Interdit de se fournir aux États-Unis, ZTE est maintenant surveillé par Taïwan. Les entreprises qui souhaitent travailler avec le constructeur chinois ont besoin d'une autorisation délivrée par le gouvernement.

La situation est de plus en plus compliquée pour ZTE. Le constructeur chinois s’inquiète pour son avenir depuis que les États-Unis lui ont interdit de se fournir auprès des entreprises américaines. Une situation qui l’empêche par exemple de s’approvisionner auprès de Qualcomm. Mais les problèmes du groupe chinois ne s’arrêtent pas là. D’autres pays ont décidé de surveiller les activités du fabricant, à commencer par Taïwan.

ZTE Axon M

© ZTE

Le Nikkei Asian Review rapporte que le gouvernement taïwanais a ordonné à toutes les entreprises locales de ne plus fournir de composants à ZTE sans autorisation. On ne sait pas si cette nouvelle réglementation est liée à la décision de Washington.
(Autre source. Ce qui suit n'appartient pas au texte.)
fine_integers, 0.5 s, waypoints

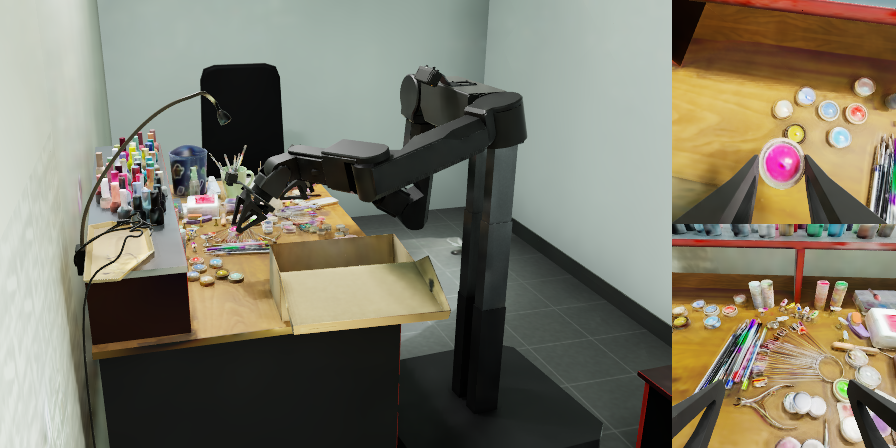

Une autorisation pour travailler avec ZTE

Interrogé sur cette question, le gouvernement taïwanais explique qu’il n’empêche aucune entreprise de collaborer avec ZTE. « Ce que nous faisons [demander aux fournisseurs d’obtenir un permis d’exportation] était pour le bien des entreprises, pour s’assurer qu’elles font des affaires légales avec les entreprises chinoises. Nous n’interdisons pas aux entreprises taïwanaises de faire affaire avec ZTE… Il n’y a aucune raison pour le gouvernement de rejeter leurs permis si leurs activités commerciales sont légales ».

Cette décision est un nouveau coup dur pour ZTE. L’entreprise a besoin de composants pour fabriquer ses smartphones, dont des puces. Le marché des processeurs pour smartphones est aujourd’hui dominé par Qualcomm et MediaTek, deux fabricants auxquels on ajoute les firmes qui fabriquent leurs propres puces comme Apple, Samsung ou Huawei. Ces derniers équipent surtout leurs produits et ZTE ne peut plus se tourner vers l’américain Qualcomm. Reste la piste MediaTek, mais la firme taïwanaise devra désormais avoir une autorisation pour travailler avec le groupe chinois. Le fabricant de puces a déjà fait savoir qu’il allait se conformer à la décision du gouvernement. MediaTek indique qu’il « prépare activement » les documents pour obtenir le plus rapidement possible ce permis. Sinon, ZTE pourra toujours se tourner vers les SoC de Samsung. Le groupe sud-coréen a déjà déclaré qu’il « répondrait activement » à de nouveaux clients.